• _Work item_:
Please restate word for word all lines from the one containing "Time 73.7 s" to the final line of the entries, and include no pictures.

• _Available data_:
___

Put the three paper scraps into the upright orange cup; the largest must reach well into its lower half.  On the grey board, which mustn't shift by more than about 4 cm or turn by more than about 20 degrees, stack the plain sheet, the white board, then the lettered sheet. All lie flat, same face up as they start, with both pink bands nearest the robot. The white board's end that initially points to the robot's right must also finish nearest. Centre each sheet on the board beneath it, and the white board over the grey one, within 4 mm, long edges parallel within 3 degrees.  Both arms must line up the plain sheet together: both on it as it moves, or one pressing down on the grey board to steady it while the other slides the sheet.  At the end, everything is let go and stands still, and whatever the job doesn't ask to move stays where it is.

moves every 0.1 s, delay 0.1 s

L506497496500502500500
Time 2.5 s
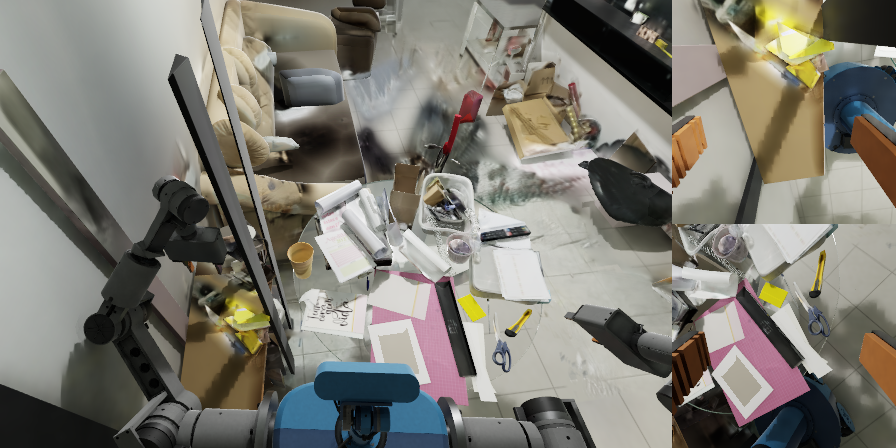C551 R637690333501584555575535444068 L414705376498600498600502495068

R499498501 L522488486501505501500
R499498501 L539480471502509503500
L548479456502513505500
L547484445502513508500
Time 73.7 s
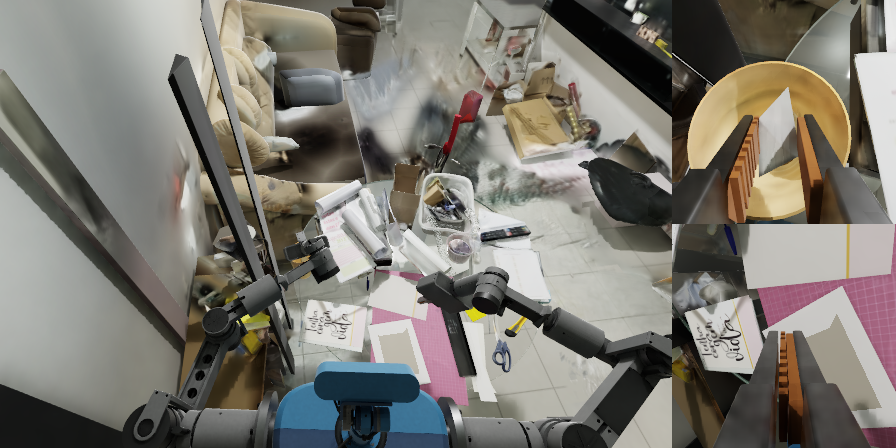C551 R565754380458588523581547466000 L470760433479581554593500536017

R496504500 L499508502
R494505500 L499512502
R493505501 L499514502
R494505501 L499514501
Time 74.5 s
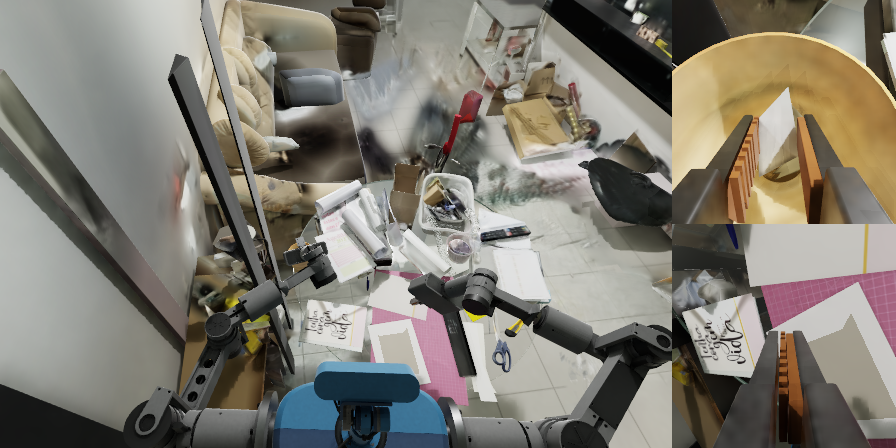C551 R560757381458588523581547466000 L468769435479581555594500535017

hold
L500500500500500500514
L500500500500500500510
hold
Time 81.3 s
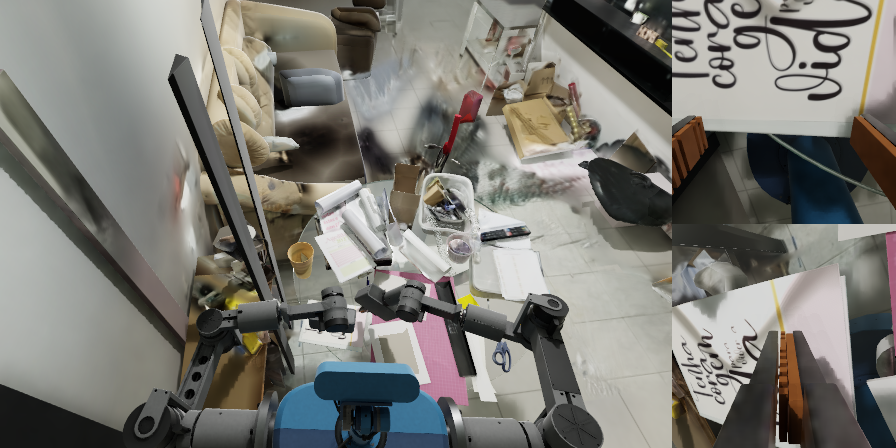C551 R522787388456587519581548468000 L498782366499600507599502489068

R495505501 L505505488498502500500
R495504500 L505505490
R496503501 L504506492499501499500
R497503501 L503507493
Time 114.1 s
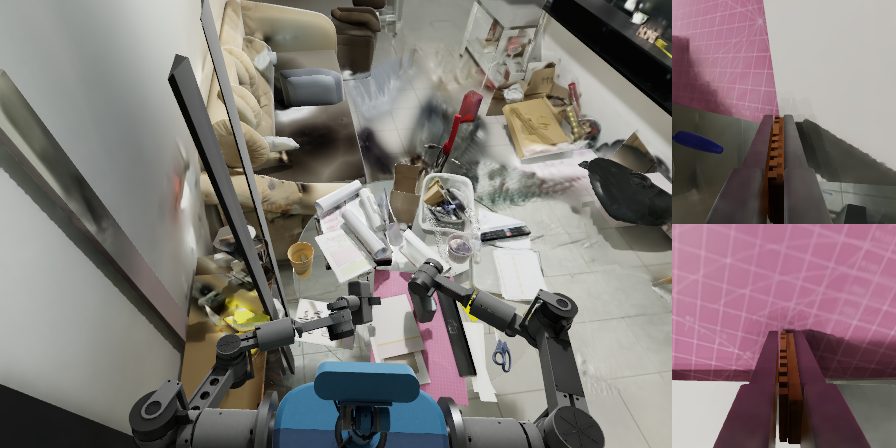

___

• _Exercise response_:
Time 73.7 s
C551 R565754380458588523581547466000 L470760433479581554593500536017

R496504500 L499508502
R494505500 L499512502
R493505501 L499514502
R494505501 L499514501
Time 74.5 s
C551 R560757381458588523581547466000 L468769435479581555594500535017

hold
L500500500500500500514
L500500500500500500510
hold
Time 81.3 s
C551 R522787388456587519581548468000 L498782366499600507599502489068

R495505501 L505505488498502500500
R495504500 L505505490
R496503501 L504506492499501499500
R497503501 L503507493
Time 114.1 s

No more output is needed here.